Hapa girls are hot!Review Date: 2007-05-23
It was a nice change of pace from the typical teen lit books I read and that was a big plus. I loved that the main character, Patty Ho, was half Taiwanese and half white. What also brought the story more depth than your average fluffy teen book was that she hated who she was and wanted to be caucasion to fit in with everyone else. She couldn't understand why her Taiwanese mother acted the wasy she did. What she comes to realize through a summer of growth and maturing is that the truth of the matter is, she's perfect the way she is.
I'm looking forward to more from Justina Chen Headley.
A Joy to ReadReview Date: 2007-03-05
Nothing but the Truth is a joy to read. Patty practically leaps forth from the page, fully three-dimensional. I refuse to believe that she isn't real. Every paragraph reveals something about her, or her family, or what it's like to be hapa (the Hawaiian word for someone who is half-white and half-Asian). Her mother, with her strengths and weaknesses, temper tantrums and quirks, feels real, too. Life at Stanford during summer session is also fully realized - the book is chock full of insider information about the university.
I particularly enjoyed the writing style in this book. Humorous, yet lyrical, and dripping with (frequently Asian-tinged) metaphors, and the angst of a teenage girl. For example:
"Mama breathes in sharply. She must be smelling my exasperation polluting the air. (page 13)"
""O-kayyy." Anne drags out the last syllable as if it's a hoe, raking through the intractable soil of my rudeness. (page 76)"
"I'm here because I don't want to be up in the Pacific Northwest where it's always overcast with disappointment and showering anger. (page 108)"
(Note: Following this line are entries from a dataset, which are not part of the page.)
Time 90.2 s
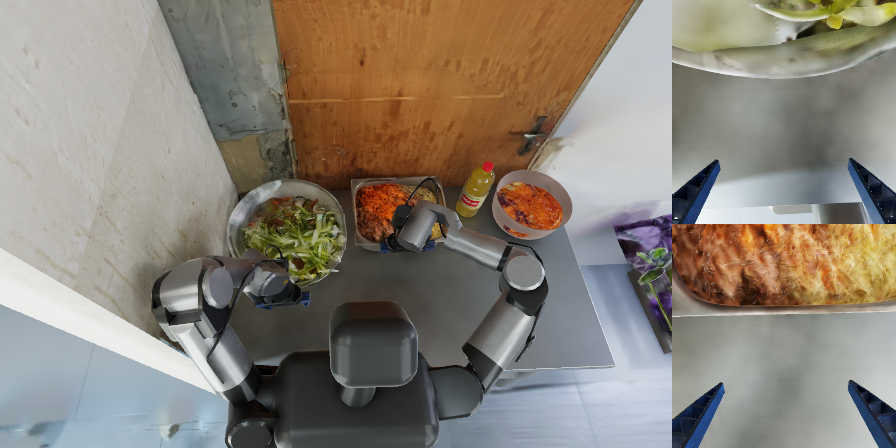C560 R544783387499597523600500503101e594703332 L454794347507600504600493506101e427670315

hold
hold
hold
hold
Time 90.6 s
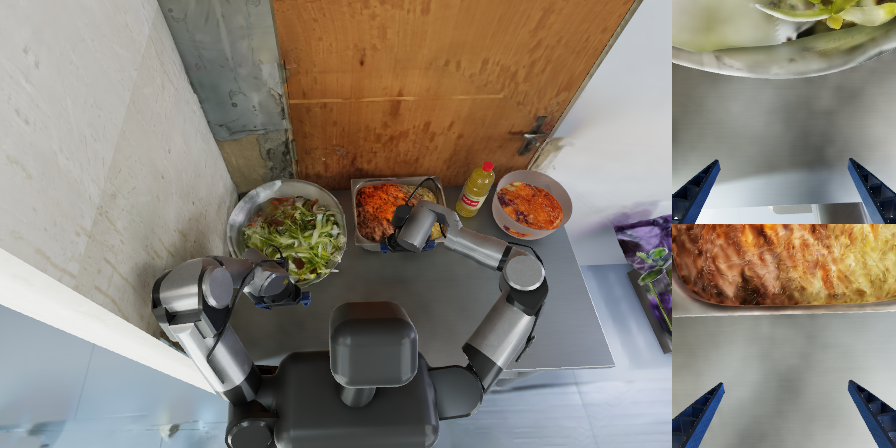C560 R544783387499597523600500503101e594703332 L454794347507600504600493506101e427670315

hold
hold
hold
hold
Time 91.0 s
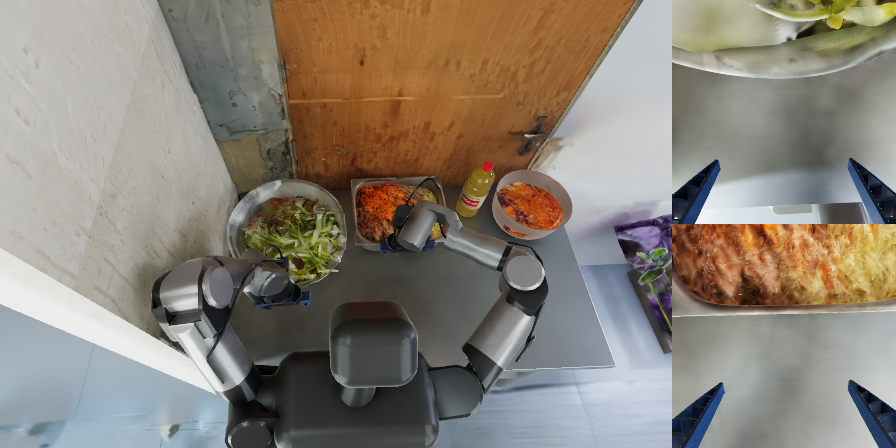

"Under the Dish that scans planets and distant galaxies, I know that the world -- the universe -- is bigger than high school and Mark Scranton and Steve Kosanko and their edamame-bean brains. That it's bigger than Mama and math camp. That maybe I am Zebra-woman, trapped behind black-and-white bars of my own making. (page 110)"
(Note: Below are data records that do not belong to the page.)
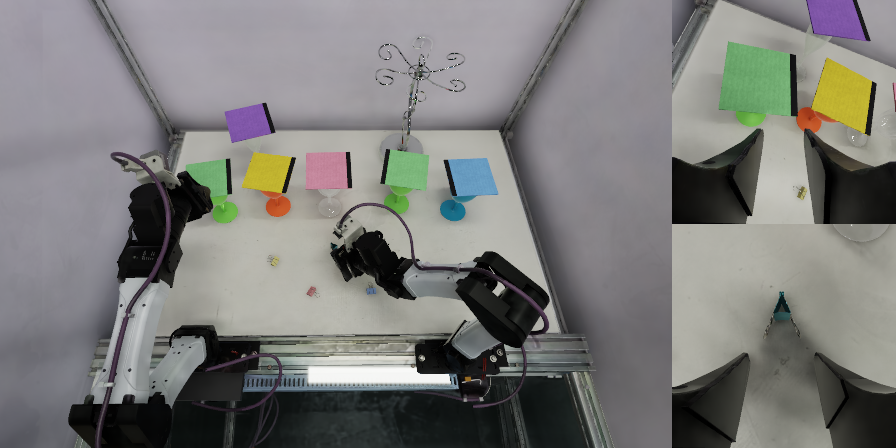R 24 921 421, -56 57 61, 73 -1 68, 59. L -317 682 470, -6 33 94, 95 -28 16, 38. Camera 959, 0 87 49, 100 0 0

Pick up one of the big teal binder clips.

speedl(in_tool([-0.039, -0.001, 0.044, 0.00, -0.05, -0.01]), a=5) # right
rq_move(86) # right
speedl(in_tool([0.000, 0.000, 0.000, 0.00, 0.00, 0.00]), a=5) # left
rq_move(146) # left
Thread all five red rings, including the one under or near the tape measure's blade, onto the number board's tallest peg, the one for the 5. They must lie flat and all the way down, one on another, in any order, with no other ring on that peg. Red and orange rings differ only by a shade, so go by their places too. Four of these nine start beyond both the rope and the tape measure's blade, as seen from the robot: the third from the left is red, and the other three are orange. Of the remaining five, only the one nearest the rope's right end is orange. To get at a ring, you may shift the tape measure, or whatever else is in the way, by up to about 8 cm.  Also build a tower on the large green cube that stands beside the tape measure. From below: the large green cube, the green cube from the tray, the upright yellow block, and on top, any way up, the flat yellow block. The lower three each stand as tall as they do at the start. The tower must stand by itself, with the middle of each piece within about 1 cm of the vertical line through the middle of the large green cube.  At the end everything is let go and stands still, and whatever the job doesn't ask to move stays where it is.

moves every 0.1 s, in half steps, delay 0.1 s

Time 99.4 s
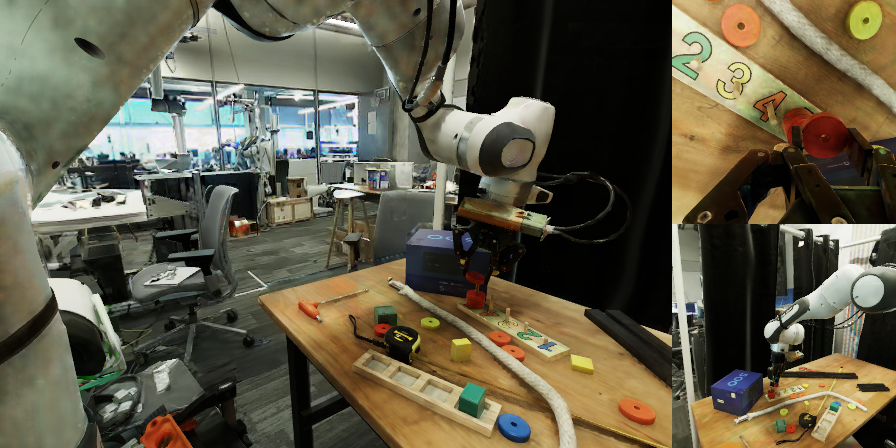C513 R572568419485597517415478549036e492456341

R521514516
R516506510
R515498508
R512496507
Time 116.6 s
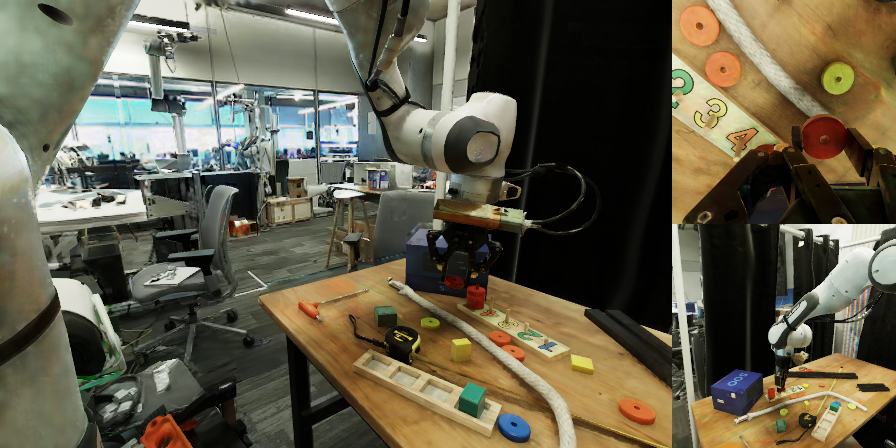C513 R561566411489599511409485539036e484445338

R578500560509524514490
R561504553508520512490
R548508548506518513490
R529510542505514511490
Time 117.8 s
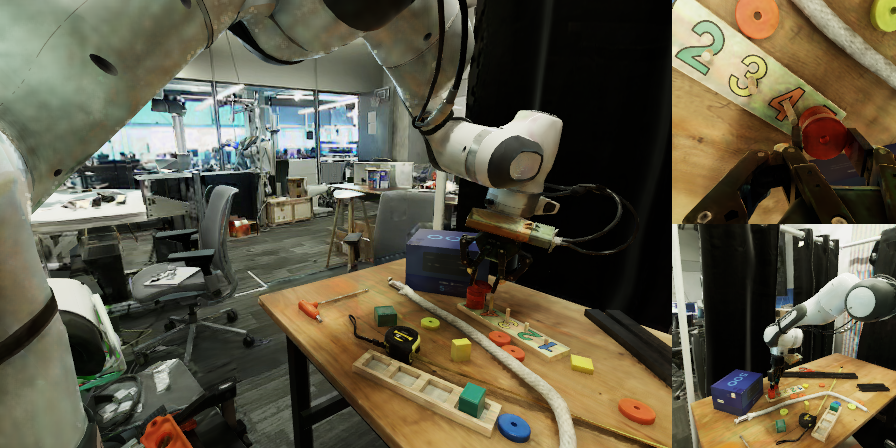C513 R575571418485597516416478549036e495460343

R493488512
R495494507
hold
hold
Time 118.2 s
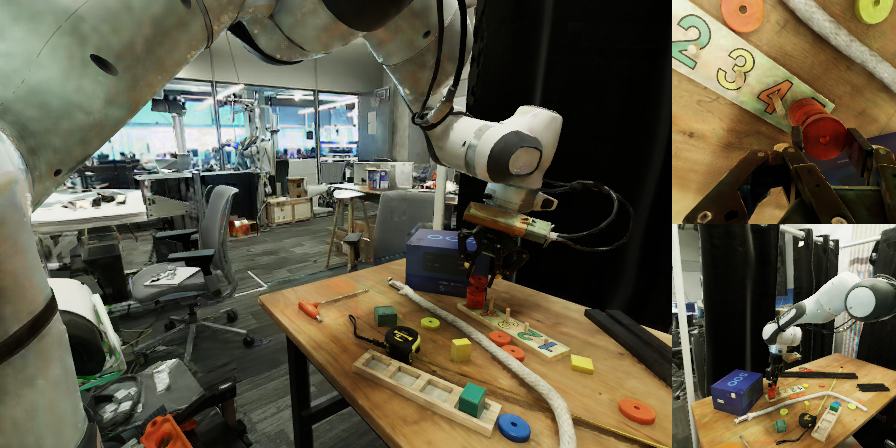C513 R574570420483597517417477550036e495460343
Despite the tremendous depth and authenticity that Justina Chen Headley brings to her hapa and Asian characters, this is a book that will resonate with teenage girls from all sorts of backgrounds. Because what it's really about (as is clear from Patty's essay at the end of the book) is the struggle to balance the conflicts in yourself, whatever they are, and find your place in the world. This makes it a perfect first book for the readergirlz discussion group, focused on celebrating gutsy girls in life and literature. An example of Patty's place as a gutsy girl is this passage, in which she muses about facing down her fears.
Is attitude truly the only thing separating embarrassment from triumph? That a little sass could turn you from a social zero to a social hero? (page 174)
I highly recommend this book for anyone who revels in reading about strong girls.
A slightly longer version of this book review was originally published on my blog, Jen Robinson's Book Page, on March 4, 2007.
Classic coming-of-age story, with a twistReview Date: 2007-09-09
Half-Taiwanese and half-white, Patty feels like she doesn't belong anywhere. This fact is confirmed when, instead of going to the last school dance of the year, Patty's mother drags her to a fortune teller who discerns Patty's future from her belly button. Things get worse from there when Patty realizes that sometimes dream guys are anything but and finds herself enrolled in Stanford math camp for the summer.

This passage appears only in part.